We think you need these skills to ace Senior Data Engineer: Data Platform DevOps & Architecture in London
Some tips for your application 🫡
Tailor Your CV:Make sure your CV reflects the specific skills and experiences mentioned in the job description. Highlight your expertise in Azure, data engineering, and DevOps methodologies to show us you’re the perfect fit for the role.
Showcase Your Projects:Include examples of past projects where you've implemented enterprise-scale data platforms or automated data pipelines. We love seeing real-world applications of your skills, so don’t hold back on the details!
Craft a Compelling Cover Letter:Use your cover letter to tell us why you’re excited about this role and how your background aligns with our mission. This is your chance to show off your personality and passion for data engineering!
Apply Through Our Website:We encourage you to apply directly through our website. It’s the best way for us to receive your application and ensures you’re considered for the role. Plus, it’s super easy!

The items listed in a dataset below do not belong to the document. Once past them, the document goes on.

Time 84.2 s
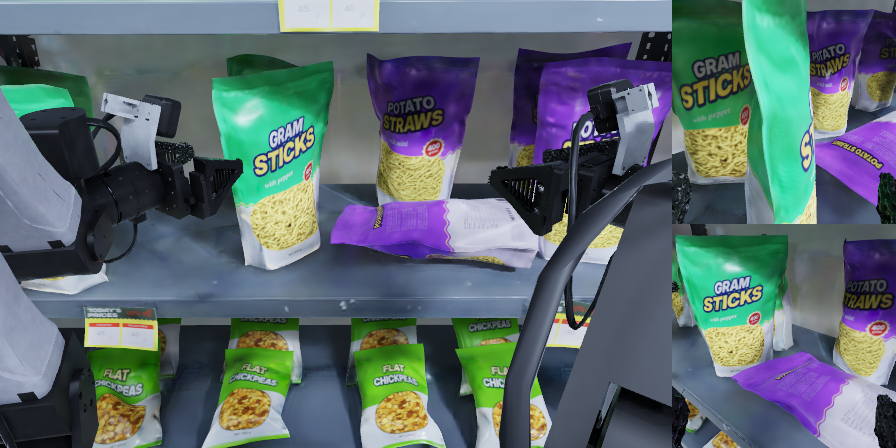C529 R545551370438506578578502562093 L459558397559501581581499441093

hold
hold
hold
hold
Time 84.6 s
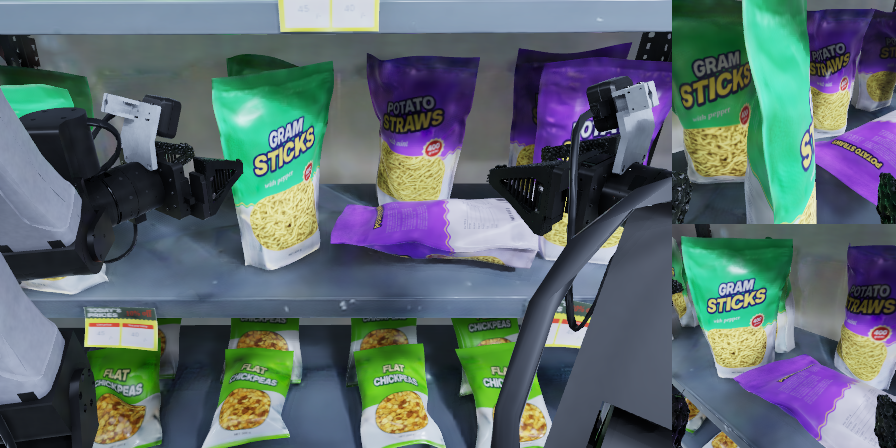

How to prepare for a job interview at Edgefolio Group
✨Know Your Tech Inside Out
Make sure you’re well-versed in the Azure data stack and the specific tools mentioned in the job description, like ADF, Delta Lake, and Databricks. Brush up on your SQL and Python skills too, as you'll likely be asked to demonstrate your proficiency in these areas.

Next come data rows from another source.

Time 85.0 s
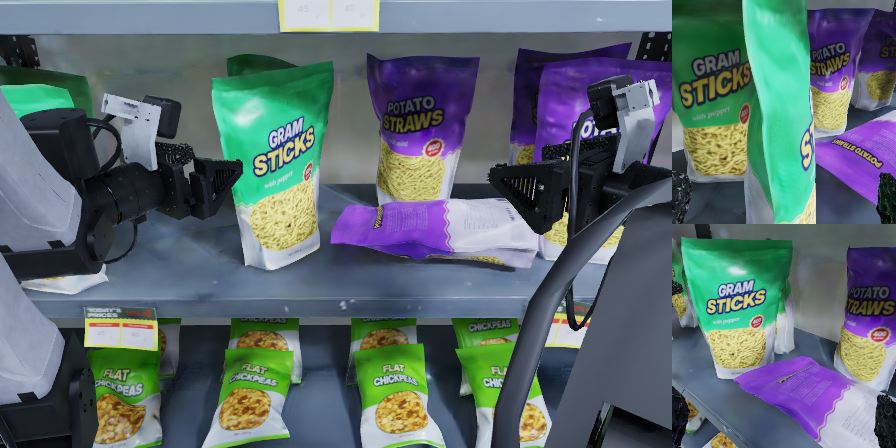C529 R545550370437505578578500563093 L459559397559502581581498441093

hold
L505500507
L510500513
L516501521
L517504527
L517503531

✨Showcase Your DevOps Experience
Be prepared to discuss your experience with CI/CD practices and Infrastructure as Code, particularly with Terraform. Have examples ready that illustrate how you've implemented these methodologies in past projects, especially in relation to data pipelines.
✨Prepare for Scenario-Based Questions
Expect questions that assess your problem-solving skills in real-world scenarios. Think about challenges you've faced in data engineering and how you’ve overcome them, particularly in building scalable and maintainable systems.
✨Communicate Clearly and Confidently
Since this role involves mentoring and working closely with product teams, practice explaining complex technical concepts in simple terms. Prepare to share examples of how you've successfully communicated with both technical and non-technical stakeholders in the past.